Painting by Andrew Wyeth

Evening at Kuerners is a 1970 painting by the American artist Andrew Wyeth. It is one of Wyeth's paintings of the Kuerner Farm in Chadds Ford, Pennsylvania. The white farmhouse and a springhouse are depicted at sunset. In the foreground are also two leafless trees and a stream of water which runs from a nearby pond.

==Creation==
The pond to the right in the picture features in several of Wyeth's paintings. Karl Kuerner, the owner of the Kuerner Farm, got the idea to build it after his children built a small pond to play with at the same location. The pond was used to farm fish and to cut ice from in the winter. The ice was put in a nearby icehouse which worked as a refrigerator. Wyeth was fascinated by the overflow which sometimes occurred, and depicted this in several paintings, such as Dam Breast from 1970 as well as Evening at Kuerners from the same year.

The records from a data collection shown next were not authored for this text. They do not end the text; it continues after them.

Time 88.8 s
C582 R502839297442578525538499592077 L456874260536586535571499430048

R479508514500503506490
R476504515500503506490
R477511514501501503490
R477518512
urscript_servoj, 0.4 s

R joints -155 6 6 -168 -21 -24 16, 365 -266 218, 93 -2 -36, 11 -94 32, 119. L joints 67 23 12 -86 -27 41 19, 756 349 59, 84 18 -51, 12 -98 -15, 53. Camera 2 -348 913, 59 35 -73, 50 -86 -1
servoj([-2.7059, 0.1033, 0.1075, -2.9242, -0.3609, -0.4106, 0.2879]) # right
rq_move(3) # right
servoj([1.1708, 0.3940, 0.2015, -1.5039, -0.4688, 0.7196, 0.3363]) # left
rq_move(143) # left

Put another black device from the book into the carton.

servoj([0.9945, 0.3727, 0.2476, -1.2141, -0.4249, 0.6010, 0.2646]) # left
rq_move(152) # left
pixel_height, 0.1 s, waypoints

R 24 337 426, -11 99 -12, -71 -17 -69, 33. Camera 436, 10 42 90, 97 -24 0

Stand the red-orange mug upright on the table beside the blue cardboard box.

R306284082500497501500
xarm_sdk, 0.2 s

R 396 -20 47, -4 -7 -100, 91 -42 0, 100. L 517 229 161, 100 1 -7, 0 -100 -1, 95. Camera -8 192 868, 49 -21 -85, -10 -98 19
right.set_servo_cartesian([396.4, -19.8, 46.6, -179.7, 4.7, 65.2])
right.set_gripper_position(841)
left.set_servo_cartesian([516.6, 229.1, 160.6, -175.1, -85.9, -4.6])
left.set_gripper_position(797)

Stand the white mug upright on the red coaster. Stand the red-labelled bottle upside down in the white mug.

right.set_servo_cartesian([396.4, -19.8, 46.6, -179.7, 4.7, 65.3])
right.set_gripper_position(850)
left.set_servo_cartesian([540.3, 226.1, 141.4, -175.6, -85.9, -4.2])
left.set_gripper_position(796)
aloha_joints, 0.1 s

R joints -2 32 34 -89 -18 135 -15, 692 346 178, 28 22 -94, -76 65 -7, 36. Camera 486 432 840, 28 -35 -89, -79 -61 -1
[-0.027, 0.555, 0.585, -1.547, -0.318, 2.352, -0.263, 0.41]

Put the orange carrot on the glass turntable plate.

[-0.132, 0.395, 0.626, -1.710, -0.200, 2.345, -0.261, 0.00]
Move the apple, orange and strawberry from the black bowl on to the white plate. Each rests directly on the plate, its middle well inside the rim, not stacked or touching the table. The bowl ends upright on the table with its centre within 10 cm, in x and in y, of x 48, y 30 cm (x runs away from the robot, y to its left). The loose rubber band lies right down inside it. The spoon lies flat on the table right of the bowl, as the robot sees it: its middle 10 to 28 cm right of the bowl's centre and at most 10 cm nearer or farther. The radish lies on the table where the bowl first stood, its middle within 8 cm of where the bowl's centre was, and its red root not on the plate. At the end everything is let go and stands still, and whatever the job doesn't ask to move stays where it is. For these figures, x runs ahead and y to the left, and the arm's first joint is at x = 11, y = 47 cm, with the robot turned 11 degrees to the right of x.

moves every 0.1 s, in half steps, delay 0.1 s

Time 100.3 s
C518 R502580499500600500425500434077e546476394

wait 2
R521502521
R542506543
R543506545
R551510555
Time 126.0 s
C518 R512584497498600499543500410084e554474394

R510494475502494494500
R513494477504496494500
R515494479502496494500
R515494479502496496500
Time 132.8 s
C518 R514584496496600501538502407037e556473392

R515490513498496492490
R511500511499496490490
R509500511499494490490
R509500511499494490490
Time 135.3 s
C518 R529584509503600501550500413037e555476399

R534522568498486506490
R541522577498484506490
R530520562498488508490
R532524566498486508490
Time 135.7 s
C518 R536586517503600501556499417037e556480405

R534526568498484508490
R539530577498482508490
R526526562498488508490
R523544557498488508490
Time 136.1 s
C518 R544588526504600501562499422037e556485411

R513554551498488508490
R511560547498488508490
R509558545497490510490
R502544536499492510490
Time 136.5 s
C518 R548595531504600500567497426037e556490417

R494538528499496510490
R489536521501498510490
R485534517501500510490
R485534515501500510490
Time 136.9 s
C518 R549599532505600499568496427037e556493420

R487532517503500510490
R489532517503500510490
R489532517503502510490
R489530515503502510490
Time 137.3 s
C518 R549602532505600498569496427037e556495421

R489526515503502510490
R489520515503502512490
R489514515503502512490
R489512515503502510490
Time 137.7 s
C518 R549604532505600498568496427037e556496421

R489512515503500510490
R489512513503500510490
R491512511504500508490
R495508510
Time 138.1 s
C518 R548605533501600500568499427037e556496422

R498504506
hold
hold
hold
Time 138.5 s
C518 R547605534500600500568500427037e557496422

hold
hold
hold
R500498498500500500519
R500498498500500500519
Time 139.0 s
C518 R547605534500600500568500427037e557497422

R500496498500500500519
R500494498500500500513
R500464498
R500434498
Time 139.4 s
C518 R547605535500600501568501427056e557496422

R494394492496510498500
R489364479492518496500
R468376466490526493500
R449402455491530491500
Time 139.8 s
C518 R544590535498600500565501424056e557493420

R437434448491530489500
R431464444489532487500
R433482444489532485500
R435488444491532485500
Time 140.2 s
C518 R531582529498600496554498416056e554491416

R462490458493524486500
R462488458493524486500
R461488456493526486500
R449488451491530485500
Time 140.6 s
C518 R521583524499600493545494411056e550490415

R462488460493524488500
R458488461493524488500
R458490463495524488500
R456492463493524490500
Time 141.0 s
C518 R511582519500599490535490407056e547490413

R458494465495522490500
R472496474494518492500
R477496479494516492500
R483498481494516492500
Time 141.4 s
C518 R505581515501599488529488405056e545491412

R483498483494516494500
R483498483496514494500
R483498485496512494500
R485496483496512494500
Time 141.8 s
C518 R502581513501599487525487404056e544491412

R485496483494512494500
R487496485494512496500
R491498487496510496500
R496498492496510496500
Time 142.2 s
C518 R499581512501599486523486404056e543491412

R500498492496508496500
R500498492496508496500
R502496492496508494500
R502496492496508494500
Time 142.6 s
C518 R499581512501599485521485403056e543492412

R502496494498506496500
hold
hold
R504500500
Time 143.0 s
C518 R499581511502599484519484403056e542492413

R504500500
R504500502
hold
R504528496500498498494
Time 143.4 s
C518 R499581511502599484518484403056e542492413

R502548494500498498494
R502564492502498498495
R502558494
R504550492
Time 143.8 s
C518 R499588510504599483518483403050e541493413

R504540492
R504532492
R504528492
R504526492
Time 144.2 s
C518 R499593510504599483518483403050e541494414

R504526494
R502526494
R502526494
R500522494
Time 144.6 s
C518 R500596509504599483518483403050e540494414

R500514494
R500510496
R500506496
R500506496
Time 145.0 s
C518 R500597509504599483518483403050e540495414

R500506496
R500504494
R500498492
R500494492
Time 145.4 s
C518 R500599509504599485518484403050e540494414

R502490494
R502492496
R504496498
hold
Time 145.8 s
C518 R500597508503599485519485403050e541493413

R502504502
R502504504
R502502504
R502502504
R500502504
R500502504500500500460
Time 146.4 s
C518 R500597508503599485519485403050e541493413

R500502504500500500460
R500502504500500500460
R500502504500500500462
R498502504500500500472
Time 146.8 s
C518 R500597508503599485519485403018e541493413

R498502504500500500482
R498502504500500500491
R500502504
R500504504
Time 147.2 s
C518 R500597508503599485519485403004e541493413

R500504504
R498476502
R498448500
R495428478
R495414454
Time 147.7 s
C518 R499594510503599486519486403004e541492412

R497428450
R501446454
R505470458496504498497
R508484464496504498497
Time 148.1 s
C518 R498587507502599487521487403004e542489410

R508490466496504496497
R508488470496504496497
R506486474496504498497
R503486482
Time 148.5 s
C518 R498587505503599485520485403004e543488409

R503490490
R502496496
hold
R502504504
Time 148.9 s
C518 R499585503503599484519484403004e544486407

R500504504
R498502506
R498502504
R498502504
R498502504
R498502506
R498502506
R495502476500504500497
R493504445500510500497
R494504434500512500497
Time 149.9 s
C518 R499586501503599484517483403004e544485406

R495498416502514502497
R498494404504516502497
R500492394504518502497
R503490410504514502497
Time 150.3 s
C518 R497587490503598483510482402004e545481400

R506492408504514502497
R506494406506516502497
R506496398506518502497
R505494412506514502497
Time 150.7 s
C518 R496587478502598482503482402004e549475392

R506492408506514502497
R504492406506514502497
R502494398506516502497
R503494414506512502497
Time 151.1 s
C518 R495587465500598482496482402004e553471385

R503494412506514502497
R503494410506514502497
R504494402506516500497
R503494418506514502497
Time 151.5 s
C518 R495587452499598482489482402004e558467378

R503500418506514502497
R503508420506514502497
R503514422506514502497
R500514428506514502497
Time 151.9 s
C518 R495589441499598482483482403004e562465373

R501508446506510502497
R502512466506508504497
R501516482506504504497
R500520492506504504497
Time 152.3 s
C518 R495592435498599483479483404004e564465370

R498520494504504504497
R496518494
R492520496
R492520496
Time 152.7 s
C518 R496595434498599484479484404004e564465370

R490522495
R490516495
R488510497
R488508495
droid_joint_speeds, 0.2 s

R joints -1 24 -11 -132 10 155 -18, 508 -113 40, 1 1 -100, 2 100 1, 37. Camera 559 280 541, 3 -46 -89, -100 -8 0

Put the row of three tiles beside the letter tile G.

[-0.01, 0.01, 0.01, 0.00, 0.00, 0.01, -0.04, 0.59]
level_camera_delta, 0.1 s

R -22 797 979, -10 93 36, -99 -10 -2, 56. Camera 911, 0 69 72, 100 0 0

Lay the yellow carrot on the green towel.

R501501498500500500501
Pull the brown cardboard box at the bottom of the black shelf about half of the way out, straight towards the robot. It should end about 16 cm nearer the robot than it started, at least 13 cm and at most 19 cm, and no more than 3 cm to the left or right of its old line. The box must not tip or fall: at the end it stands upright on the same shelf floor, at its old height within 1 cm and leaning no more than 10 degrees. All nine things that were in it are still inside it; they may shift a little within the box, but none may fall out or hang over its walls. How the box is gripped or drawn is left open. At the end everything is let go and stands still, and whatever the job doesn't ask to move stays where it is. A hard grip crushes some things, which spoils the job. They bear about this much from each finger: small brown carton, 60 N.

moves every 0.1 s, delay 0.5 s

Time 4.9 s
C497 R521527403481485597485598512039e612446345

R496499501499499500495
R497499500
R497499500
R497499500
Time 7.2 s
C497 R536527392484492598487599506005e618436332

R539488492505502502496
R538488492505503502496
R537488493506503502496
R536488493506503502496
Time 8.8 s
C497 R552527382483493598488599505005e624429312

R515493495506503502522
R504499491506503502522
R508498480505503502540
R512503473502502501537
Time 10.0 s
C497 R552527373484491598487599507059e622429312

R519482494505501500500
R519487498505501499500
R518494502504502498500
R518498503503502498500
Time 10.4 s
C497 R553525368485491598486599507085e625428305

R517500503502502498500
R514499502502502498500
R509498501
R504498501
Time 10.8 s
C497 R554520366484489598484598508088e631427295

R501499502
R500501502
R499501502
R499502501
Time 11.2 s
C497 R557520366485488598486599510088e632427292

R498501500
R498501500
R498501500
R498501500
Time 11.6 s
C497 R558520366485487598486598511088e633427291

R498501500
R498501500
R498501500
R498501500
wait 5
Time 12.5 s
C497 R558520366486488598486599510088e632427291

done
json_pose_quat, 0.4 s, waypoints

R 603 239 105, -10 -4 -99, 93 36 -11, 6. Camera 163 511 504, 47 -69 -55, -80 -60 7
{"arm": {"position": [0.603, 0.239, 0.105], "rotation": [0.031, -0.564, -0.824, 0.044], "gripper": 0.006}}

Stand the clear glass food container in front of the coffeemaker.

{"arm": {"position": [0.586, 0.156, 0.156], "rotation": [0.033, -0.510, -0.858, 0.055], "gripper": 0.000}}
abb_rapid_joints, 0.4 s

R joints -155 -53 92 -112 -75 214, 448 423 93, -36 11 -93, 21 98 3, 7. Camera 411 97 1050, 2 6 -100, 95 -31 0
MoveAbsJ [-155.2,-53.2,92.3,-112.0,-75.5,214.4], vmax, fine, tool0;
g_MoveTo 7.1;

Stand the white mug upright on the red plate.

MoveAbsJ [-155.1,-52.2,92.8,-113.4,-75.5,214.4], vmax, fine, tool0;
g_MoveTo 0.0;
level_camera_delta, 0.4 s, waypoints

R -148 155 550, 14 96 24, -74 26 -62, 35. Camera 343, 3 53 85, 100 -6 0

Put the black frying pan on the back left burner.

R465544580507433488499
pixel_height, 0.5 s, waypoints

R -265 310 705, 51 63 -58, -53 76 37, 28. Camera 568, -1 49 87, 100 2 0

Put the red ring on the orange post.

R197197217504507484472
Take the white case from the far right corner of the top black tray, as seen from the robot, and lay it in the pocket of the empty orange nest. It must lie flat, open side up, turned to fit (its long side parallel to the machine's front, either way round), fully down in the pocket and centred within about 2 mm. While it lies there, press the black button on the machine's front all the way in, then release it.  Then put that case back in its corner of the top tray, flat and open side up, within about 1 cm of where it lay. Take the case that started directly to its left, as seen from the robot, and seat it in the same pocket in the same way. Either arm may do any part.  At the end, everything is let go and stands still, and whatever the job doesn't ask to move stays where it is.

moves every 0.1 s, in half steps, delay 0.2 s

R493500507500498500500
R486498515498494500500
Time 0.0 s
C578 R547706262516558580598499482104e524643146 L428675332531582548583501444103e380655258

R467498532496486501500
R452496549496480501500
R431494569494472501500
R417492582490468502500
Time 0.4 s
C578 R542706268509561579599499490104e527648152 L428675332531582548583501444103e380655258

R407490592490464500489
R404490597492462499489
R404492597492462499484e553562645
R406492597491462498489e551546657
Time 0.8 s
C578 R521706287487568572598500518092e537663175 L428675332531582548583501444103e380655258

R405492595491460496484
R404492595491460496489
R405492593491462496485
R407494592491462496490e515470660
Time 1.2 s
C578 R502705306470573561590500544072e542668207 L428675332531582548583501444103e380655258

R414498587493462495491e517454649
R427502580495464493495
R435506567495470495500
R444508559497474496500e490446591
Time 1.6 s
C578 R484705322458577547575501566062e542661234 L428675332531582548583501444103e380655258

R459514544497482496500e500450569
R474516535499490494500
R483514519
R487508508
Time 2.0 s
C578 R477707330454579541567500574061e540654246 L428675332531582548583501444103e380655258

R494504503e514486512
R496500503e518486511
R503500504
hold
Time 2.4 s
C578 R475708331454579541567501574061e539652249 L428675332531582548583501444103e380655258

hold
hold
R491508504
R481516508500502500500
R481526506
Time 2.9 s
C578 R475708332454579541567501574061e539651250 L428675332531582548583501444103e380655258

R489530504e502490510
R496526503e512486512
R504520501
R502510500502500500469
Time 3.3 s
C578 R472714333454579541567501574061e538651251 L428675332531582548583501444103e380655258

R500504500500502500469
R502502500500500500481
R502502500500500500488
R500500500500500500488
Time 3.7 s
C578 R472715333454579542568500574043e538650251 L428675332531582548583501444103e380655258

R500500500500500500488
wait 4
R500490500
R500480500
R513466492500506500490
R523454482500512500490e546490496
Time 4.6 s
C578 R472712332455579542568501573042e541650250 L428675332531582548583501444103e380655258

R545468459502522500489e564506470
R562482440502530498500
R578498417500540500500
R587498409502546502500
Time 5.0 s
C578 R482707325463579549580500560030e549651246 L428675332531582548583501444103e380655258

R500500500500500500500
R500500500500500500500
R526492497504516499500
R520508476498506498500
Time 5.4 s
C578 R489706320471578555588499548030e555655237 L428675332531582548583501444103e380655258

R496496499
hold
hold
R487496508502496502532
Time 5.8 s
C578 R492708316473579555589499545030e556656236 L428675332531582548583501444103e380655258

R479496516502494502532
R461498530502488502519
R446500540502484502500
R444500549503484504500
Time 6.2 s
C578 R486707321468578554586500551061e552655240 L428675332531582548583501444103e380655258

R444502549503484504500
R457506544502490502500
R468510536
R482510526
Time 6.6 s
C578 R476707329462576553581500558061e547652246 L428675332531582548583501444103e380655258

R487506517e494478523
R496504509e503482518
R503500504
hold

Evening at Kuerners was painted with drybrush watercolor and has the dimensions 25 1/2 x 39 3/4 inches. According to his autobiography, Wyeth painted Evening at Kuerners while Karl Kuerner Jr. was very sick. The boy was tended by Helga Testorf, and Wyeth claimed to have met her for the first time while working on this painting. Testorf became one of Wyeth's most famous models in what became known as The Helga Pictures. In 1978 he would paint Overflow, one of the most famous Helga paintings, where the overflow is seen through a window behind the nude, reclining Testorf.

==Reception==
Bruce Cole of The Wall Street Journal wrote in 2014: "In this penumbral world only the whiteness of the house, with its illuminated windows, stands out, but in an ominous, sinister way, rather like the Bates's home in Psycho." Cole wrote that the painting "evokes a sense of dread".